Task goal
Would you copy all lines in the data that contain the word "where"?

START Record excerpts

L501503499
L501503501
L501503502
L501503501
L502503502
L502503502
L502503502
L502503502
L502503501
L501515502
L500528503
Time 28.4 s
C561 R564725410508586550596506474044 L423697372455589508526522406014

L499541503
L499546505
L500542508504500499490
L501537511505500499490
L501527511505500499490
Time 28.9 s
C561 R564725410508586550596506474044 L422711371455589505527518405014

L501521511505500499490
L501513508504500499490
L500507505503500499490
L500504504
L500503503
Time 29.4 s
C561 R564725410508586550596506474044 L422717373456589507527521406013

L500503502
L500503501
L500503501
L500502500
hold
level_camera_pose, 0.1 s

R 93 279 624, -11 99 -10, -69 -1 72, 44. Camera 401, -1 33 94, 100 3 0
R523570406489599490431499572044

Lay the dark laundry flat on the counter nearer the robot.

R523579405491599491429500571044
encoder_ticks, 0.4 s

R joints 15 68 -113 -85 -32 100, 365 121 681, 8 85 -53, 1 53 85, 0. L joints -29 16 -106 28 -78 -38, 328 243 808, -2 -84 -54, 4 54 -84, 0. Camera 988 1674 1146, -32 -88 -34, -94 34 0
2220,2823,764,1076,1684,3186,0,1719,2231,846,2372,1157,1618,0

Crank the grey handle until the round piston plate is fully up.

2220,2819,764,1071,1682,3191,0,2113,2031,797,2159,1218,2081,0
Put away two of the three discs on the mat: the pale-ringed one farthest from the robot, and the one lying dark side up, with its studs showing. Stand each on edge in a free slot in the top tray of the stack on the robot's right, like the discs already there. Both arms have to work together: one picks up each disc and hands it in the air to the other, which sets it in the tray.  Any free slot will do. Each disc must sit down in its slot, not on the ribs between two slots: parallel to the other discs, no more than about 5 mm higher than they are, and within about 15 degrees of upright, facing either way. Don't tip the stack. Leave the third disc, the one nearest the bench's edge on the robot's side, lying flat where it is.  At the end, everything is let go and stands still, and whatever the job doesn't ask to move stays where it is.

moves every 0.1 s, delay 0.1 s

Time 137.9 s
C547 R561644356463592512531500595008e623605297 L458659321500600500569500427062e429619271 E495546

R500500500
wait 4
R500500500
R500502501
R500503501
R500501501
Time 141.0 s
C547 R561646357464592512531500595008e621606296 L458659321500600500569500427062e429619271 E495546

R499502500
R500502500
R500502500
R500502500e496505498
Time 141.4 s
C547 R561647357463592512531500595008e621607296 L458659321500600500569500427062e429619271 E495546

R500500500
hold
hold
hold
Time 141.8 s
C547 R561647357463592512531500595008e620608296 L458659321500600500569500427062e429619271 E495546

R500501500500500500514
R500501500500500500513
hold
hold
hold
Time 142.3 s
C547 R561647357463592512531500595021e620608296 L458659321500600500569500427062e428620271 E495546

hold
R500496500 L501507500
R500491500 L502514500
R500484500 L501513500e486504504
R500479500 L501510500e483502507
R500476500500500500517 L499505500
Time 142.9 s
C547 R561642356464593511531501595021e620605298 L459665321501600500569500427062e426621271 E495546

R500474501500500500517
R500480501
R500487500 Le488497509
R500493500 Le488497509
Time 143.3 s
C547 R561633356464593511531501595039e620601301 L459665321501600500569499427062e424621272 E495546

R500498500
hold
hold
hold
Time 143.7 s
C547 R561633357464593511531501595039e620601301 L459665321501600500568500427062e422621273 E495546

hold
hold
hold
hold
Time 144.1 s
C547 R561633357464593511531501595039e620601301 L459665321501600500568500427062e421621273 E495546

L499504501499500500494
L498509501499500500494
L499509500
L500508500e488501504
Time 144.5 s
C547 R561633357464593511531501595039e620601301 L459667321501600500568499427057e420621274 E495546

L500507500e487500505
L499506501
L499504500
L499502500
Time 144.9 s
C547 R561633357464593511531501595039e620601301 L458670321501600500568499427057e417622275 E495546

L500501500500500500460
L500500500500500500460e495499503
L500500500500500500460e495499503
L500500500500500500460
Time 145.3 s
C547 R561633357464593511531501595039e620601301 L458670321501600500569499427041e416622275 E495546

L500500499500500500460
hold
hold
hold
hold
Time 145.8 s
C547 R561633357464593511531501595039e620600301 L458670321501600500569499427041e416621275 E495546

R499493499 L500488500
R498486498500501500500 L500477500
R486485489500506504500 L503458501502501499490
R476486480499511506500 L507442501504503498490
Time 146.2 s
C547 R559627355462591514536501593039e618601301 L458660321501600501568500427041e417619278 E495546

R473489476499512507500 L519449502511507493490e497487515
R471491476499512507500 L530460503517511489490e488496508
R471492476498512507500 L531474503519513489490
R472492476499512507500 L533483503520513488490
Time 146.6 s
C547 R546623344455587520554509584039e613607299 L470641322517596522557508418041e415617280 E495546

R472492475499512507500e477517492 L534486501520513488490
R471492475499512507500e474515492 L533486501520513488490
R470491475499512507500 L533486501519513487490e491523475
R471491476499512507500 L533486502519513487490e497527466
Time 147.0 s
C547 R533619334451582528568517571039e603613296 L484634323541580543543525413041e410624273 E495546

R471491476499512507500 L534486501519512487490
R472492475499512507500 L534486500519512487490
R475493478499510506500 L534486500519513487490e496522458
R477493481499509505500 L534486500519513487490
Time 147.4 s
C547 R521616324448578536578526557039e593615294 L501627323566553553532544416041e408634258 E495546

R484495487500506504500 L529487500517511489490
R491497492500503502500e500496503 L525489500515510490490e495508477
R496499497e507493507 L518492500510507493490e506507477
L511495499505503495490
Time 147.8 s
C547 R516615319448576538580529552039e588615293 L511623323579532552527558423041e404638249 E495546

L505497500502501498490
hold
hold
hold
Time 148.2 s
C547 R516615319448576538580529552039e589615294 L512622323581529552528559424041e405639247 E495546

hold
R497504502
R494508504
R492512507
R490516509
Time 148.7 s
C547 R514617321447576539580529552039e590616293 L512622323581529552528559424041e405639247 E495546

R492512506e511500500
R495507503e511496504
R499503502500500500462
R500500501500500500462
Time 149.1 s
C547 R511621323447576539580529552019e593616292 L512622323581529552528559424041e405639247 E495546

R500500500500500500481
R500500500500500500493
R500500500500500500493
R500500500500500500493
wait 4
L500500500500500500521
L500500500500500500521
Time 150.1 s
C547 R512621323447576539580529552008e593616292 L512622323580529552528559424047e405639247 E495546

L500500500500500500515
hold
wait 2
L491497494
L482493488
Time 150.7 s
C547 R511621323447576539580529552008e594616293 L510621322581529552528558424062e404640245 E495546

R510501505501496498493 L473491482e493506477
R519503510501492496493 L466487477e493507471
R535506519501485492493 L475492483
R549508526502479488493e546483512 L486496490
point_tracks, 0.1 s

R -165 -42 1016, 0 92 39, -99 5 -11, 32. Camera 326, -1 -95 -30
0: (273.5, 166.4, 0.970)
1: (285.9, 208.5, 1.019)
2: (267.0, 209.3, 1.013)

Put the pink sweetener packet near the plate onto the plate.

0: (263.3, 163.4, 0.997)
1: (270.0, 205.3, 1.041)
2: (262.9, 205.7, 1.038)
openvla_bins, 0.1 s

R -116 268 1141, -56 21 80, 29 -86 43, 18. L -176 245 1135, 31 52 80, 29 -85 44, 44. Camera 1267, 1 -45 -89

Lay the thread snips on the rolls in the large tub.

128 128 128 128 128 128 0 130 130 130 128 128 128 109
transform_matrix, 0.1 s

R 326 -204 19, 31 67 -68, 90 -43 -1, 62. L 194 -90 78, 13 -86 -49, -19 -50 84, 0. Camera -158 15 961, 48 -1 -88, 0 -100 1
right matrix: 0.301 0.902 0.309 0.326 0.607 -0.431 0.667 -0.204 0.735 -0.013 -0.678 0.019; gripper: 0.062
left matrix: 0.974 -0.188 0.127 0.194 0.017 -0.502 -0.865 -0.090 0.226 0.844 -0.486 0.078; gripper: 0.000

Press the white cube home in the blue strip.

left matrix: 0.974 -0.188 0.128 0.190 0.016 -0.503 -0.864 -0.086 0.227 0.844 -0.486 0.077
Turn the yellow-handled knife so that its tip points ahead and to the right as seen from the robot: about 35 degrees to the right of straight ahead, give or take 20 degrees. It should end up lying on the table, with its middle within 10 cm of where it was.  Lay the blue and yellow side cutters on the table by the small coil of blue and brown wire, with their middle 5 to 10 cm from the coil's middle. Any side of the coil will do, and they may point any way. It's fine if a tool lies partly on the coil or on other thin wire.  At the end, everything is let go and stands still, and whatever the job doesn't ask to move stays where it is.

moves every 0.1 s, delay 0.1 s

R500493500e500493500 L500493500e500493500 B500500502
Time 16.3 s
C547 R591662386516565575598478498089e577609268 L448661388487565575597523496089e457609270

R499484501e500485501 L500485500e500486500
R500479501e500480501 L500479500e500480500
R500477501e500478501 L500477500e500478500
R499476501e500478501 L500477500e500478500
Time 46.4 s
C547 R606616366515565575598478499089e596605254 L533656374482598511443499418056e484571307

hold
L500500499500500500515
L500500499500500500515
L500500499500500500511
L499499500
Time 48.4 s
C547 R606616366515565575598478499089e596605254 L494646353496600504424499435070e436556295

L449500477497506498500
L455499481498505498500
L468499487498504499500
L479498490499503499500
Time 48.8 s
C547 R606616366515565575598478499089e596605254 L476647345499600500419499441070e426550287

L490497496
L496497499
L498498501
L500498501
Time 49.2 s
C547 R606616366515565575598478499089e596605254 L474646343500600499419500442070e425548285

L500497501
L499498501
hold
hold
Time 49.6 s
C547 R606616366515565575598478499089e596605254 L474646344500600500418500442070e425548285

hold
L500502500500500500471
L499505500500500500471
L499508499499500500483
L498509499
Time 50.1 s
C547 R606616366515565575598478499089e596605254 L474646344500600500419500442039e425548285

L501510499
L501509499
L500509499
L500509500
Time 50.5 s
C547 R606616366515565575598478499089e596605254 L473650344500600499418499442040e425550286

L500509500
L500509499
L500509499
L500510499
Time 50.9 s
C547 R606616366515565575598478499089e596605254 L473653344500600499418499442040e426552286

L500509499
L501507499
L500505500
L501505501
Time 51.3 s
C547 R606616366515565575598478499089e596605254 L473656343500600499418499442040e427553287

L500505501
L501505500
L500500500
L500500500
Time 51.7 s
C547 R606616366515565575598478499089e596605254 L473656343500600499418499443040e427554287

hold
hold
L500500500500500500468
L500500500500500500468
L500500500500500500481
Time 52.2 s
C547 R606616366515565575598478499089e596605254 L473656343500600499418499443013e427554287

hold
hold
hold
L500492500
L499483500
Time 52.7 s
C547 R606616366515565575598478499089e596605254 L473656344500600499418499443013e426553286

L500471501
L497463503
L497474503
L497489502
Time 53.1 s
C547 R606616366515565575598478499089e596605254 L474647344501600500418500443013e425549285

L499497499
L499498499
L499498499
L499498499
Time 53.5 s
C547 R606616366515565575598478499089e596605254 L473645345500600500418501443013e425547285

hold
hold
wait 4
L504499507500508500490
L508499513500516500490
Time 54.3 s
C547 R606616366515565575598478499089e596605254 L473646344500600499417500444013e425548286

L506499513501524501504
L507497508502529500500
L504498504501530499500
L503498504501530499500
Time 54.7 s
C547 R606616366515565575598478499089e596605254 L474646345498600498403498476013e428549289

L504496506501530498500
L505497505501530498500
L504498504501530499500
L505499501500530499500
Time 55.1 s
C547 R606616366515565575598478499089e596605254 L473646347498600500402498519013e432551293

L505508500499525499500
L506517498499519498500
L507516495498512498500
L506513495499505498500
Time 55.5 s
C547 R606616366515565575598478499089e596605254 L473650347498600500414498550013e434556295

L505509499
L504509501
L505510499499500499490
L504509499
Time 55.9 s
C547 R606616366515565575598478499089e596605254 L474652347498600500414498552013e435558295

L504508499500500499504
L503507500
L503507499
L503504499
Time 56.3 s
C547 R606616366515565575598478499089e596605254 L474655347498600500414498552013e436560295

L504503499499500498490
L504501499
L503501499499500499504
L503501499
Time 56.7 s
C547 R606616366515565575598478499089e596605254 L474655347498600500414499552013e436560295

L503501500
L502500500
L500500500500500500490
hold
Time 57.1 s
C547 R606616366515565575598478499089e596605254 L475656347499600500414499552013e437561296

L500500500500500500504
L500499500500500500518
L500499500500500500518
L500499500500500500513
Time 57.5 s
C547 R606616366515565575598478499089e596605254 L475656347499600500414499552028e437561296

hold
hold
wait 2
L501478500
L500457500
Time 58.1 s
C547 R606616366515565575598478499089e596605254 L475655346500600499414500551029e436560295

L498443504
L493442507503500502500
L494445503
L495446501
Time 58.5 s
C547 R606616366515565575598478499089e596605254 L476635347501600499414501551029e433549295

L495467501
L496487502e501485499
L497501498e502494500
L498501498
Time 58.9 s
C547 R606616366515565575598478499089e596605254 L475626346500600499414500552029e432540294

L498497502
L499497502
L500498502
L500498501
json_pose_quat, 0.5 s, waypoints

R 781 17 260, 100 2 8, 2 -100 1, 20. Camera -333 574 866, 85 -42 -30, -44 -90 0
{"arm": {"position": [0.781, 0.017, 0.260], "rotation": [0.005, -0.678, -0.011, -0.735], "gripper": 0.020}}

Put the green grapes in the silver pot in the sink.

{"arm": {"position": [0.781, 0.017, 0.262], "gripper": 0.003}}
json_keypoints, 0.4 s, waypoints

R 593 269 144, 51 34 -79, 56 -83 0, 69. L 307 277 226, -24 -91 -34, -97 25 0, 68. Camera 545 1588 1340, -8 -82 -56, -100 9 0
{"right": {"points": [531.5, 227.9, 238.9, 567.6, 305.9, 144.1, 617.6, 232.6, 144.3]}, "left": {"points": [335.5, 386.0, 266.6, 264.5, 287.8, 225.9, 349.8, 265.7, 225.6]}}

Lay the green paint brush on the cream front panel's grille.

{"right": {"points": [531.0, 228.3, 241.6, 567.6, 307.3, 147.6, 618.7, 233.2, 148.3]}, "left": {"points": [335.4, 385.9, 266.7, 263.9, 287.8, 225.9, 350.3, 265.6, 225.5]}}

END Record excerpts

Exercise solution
Put away two of the three discs on the mat: the pale-ringed one farthest from the robot, and the one lying dark side up, with its studs showing. Stand each on edge in a free slot in the top tray of the stack on the robot's right, like the discs already there. Both arms have to work together: one picks up each disc and hands it in the air to the other, which sets it in the tray.  Any free slot will do. Each disc must sit down in its slot, not on the ribs between two slots: parallel to the other discs, no more than about 5 mm higher than they are, and within about 15 degrees of upright, facing either way. Don't tip the stack. Leave the third disc, the one nearest the bench's edge on the robot's side, lying flat where it is.  At the end, everything is let go and stands still, and whatever the job doesn't ask to move stays where it is.
Turn the yellow-handled knife so that its tip points ahead and to the right as seen from the robot: about 35 degrees to the right of straight ahead, give or take 20 degrees. It should end up lying on the table, with its middle within 10 cm of where it was.  Lay the blue and yellow side cutters on the table by the small coil of blue and brown wire, with their middle 5 to 10 cm from the coil's middle. Any side of the coil will do, and they may point any way. It's fine if a tool lies partly on the coil or on other thin wire.  At the end, everything is let go and stands still, and whatever the job doesn't ask to move stays where it is.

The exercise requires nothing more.